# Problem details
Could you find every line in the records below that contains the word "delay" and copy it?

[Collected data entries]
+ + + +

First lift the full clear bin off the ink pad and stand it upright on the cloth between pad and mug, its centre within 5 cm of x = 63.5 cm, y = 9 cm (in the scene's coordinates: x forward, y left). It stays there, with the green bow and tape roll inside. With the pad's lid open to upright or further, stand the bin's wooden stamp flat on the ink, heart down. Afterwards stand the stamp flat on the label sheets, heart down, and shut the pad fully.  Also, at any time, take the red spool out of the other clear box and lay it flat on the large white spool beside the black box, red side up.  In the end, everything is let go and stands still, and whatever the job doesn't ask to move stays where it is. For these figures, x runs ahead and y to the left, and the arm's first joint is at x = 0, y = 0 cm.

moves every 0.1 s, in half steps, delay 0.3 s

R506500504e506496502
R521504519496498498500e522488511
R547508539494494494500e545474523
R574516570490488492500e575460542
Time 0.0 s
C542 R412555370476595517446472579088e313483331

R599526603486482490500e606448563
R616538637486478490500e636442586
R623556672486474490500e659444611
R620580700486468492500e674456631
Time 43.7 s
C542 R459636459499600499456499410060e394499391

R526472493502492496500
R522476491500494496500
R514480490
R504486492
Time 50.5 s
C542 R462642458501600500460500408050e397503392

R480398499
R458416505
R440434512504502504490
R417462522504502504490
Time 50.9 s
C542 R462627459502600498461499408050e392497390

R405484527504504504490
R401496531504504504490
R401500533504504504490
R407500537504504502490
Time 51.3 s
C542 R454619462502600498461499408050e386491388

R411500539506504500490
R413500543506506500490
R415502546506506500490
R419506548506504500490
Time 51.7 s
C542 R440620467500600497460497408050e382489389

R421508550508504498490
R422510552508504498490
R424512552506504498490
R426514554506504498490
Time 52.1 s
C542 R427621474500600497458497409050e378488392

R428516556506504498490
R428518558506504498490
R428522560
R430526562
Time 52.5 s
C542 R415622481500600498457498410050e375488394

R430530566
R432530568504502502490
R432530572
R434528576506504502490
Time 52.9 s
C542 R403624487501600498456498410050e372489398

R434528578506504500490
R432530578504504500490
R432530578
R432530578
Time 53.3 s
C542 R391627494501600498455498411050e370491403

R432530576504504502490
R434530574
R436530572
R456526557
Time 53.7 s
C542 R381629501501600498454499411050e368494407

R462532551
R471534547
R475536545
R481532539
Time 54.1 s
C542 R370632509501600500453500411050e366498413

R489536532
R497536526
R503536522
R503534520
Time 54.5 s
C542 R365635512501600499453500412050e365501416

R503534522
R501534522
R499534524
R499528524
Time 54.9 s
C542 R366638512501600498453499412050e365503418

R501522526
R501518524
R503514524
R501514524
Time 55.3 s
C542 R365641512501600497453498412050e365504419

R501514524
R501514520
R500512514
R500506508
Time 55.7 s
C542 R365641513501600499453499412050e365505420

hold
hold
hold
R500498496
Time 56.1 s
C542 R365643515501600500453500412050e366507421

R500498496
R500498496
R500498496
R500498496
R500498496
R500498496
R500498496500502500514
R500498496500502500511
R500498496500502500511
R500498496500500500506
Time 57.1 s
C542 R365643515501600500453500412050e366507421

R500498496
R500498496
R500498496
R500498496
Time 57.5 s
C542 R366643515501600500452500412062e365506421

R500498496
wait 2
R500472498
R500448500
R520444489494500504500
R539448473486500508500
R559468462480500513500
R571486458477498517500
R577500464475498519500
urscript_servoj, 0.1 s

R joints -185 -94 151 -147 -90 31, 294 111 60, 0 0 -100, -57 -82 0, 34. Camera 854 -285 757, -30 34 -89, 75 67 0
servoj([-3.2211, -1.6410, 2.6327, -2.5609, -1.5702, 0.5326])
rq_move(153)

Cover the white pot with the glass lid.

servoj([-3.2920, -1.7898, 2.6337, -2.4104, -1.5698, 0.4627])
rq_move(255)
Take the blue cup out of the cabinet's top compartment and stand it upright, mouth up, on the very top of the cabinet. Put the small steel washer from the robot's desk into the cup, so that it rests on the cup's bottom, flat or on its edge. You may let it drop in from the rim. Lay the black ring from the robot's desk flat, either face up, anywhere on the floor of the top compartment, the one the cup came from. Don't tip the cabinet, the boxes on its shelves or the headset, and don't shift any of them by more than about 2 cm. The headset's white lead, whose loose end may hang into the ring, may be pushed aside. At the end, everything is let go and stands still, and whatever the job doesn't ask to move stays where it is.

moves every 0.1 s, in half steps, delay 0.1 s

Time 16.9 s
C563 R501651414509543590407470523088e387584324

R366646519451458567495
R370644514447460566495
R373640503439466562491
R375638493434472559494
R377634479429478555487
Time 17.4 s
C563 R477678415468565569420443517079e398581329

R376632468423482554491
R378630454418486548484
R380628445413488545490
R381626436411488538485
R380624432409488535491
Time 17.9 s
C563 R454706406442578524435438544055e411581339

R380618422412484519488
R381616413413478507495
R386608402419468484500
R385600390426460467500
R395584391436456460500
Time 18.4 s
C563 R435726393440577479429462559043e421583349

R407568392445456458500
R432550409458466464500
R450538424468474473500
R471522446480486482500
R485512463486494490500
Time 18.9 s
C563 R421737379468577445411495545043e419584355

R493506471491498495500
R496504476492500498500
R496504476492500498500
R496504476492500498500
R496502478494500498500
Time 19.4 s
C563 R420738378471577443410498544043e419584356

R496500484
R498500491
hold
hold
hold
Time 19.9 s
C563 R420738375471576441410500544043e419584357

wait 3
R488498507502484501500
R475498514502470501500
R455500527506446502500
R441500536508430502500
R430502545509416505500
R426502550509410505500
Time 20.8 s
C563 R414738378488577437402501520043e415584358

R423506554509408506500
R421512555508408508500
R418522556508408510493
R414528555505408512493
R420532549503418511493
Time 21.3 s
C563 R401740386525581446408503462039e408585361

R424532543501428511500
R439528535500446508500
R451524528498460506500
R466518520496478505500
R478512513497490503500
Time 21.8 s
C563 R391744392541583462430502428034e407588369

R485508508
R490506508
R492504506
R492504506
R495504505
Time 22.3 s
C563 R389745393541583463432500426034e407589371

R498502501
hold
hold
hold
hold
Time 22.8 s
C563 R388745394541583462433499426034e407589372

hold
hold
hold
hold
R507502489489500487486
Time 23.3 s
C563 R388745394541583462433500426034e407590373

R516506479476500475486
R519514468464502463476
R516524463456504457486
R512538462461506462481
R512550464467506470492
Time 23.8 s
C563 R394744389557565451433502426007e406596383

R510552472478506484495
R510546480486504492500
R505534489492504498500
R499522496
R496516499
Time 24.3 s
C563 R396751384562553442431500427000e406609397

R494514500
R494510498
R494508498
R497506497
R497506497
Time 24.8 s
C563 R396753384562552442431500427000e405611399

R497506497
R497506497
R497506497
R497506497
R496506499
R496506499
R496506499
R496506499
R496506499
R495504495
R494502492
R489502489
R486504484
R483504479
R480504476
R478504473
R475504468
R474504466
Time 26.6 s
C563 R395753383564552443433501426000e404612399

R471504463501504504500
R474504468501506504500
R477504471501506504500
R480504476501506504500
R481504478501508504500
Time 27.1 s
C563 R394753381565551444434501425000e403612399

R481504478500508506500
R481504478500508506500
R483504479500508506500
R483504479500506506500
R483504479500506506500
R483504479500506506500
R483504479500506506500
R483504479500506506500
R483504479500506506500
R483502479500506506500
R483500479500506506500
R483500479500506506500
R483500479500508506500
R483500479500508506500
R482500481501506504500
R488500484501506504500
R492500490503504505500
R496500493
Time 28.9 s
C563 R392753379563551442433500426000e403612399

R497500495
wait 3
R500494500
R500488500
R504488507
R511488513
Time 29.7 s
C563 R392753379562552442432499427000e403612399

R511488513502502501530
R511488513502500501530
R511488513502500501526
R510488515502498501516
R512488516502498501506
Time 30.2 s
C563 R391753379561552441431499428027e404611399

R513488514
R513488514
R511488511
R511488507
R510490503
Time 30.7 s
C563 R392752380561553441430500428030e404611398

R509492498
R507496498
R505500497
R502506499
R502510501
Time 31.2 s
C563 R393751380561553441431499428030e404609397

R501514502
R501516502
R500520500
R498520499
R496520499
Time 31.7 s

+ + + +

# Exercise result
moves every 0.1 s, in half steps, delay 0.3 s
moves every 0.1 s, in half steps, delay 0.1 s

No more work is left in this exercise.